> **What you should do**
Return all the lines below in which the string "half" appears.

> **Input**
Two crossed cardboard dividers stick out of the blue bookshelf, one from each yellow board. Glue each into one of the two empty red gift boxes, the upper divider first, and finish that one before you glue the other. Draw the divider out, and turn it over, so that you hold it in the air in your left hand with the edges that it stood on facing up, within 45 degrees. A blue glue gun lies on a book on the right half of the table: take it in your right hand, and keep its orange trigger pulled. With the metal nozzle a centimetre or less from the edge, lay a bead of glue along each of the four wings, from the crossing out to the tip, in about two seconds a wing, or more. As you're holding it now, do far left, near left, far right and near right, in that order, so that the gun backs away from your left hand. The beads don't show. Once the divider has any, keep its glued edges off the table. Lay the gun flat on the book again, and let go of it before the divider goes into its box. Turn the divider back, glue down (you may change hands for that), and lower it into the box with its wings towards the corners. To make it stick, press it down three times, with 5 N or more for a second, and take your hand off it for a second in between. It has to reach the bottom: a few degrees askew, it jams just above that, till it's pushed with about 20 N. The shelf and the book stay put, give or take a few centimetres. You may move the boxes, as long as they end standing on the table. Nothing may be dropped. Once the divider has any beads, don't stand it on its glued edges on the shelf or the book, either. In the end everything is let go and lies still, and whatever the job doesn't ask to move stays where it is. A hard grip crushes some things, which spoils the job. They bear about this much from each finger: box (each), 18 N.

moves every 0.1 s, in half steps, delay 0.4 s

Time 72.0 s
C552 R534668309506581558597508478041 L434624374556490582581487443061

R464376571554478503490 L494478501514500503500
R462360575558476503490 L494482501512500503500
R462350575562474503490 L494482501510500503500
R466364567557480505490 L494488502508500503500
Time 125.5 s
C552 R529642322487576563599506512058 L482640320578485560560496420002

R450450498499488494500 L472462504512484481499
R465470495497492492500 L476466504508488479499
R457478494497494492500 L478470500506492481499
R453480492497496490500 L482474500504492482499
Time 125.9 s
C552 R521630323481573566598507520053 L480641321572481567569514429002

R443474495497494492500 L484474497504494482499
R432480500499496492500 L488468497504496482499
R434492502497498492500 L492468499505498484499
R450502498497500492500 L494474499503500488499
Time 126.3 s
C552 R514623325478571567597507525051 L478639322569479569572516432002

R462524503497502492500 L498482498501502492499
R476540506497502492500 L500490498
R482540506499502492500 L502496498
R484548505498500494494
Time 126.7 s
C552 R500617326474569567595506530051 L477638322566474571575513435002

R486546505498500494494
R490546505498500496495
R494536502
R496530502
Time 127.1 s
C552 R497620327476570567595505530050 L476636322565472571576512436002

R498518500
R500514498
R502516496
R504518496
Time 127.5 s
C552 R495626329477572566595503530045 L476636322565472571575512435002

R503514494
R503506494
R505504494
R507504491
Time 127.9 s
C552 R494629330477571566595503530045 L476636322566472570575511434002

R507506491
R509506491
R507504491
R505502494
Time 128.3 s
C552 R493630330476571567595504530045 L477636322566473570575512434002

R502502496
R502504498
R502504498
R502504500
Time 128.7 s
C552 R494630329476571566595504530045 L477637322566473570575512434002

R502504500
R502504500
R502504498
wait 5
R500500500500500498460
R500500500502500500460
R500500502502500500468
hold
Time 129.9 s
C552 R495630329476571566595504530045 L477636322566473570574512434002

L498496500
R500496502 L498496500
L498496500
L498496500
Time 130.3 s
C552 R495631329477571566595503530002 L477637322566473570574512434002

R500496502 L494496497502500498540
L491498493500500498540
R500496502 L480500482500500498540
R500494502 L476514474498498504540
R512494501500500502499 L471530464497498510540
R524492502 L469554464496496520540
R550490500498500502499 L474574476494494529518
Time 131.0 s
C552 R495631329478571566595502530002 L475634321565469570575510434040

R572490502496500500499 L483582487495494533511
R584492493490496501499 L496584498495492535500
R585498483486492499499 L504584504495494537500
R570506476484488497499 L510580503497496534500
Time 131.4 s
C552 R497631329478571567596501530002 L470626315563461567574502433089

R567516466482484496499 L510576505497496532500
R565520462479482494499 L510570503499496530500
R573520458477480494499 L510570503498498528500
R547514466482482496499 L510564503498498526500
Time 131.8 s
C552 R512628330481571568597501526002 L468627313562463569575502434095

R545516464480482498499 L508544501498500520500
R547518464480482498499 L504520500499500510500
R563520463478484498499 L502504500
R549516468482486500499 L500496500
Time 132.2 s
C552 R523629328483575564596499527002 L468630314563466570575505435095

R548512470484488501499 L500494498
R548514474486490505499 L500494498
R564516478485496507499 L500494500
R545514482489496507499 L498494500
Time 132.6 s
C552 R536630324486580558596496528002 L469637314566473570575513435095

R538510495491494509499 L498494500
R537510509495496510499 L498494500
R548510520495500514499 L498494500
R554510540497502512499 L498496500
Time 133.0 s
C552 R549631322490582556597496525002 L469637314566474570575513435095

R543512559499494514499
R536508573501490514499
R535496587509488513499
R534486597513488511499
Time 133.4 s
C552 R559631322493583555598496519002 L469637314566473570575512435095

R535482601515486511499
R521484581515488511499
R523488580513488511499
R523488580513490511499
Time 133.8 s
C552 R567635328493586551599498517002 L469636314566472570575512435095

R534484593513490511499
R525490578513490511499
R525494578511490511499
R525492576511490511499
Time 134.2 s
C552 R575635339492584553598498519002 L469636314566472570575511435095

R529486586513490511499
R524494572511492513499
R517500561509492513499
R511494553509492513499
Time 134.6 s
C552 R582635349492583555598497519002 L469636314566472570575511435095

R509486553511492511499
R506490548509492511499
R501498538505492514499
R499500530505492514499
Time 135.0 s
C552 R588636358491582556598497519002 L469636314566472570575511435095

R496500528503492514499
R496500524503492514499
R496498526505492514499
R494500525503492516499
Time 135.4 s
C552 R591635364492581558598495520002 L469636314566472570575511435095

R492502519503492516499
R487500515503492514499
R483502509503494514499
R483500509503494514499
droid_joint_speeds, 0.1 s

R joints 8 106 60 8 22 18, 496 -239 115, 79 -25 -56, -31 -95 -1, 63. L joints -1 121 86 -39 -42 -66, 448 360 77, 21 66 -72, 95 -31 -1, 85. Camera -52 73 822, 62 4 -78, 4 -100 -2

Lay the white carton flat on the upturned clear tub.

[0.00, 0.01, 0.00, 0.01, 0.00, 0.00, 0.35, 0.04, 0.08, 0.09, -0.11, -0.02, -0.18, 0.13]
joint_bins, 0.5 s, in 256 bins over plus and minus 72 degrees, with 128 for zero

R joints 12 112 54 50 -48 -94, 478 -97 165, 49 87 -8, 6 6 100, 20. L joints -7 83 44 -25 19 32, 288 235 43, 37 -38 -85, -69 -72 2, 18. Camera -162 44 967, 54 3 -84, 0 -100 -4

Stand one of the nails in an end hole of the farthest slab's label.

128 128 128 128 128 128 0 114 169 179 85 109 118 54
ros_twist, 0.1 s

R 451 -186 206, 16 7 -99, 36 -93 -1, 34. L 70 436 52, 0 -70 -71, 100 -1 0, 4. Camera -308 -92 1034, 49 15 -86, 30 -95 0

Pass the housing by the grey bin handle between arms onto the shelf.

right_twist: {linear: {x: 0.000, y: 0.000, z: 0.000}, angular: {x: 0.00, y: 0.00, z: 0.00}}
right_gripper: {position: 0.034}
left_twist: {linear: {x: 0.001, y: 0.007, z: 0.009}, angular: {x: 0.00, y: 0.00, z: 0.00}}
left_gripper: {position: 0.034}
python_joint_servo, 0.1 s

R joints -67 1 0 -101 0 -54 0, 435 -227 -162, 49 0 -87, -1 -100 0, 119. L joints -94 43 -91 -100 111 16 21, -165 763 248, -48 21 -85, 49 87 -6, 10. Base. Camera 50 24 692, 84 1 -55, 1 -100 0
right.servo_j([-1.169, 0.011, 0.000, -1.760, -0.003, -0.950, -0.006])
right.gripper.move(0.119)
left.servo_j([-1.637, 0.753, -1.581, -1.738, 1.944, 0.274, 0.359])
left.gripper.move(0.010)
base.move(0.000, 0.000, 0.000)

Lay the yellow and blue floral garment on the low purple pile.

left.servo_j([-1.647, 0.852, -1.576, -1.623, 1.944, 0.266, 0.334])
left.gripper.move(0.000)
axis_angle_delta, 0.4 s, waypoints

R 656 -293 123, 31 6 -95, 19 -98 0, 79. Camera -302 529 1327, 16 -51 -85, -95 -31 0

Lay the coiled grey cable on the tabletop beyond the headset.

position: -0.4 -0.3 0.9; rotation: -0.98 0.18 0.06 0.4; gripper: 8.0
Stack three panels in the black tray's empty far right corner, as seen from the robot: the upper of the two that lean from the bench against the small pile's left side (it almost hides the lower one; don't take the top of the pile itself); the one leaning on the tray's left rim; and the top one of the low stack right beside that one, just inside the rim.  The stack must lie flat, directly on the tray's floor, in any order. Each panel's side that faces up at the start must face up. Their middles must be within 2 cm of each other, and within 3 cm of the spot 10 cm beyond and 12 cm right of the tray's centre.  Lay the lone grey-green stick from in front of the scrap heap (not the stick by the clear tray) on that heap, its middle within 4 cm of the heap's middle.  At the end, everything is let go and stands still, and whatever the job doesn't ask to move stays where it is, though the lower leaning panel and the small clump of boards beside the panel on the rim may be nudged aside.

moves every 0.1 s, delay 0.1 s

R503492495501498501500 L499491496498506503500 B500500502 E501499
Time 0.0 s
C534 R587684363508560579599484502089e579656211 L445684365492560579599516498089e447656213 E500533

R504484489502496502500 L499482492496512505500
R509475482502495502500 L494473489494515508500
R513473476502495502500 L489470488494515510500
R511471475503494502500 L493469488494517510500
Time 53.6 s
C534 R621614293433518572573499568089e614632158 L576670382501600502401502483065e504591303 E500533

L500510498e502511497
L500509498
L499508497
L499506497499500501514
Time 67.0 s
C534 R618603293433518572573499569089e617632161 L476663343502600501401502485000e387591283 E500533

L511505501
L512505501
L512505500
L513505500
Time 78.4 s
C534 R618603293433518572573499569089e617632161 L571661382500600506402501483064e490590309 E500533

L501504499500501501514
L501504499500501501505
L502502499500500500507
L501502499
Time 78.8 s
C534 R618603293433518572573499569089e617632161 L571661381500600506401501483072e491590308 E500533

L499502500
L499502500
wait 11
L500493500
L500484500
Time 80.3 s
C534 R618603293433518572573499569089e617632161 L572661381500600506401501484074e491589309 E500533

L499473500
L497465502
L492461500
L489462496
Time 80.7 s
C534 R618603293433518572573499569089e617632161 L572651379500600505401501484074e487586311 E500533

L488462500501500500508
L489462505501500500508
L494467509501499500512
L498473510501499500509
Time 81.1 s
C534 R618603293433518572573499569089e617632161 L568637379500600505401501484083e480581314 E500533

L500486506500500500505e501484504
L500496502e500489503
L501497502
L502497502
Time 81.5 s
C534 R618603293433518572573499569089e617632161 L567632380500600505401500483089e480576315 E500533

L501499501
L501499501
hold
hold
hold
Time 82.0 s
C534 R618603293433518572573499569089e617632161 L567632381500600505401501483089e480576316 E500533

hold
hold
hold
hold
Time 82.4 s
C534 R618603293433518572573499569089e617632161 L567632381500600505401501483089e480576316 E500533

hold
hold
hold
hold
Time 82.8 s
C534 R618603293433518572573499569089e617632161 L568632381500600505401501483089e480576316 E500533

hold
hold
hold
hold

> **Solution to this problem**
Two crossed cardboard dividers stick out of the blue bookshelf, one from each yellow board. Glue each into one of the two empty red gift boxes, the upper divider first, and finish that one before you glue the other. Draw the divider out, and turn it over, so that you hold it in the air in your left hand with the edges that it stood on facing up, within 45 degrees. A blue glue gun lies on a book on the right half of the table: take it in your right hand, and keep its orange trigger pulled. With the metal nozzle a centimetre or less from the edge, lay a bead of glue along each of the four wings, from the crossing out to the tip, in about two seconds a wing, or more. As you're holding it now, do far left, near left, far right and near right, in that order, so that the gun backs away from your left hand. The beads don't show. Once the divider has any, keep its glued edges off the table. Lay the gun flat on the book again, and let go of it before the divider goes into its box. Turn the divider back, glue down (you may change hands for that), and lower it into the box with its wings towards the corners. To make it stick, press it down three times, with 5 N or more for a second, and take your hand off it for a second in between. It has to reach the bottom: a few degrees askew, it jams just above that, till it's pushed with about 20 N. The shelf and the book stay put, give or take a few centimetres. You may move the boxes, as long as they end standing on the table. Nothing may be dropped. Once the divider has any beads, don't stand it on its glued edges on the shelf or the book, either. In the end everything is let go and lies still, and whatever the job doesn't ask to move stays where it is. A hard grip crushes some things, which spoils the job. They bear about this much from each finger: box (each), 18 N.
moves every 0.1 s, in half steps, delay 0.4 s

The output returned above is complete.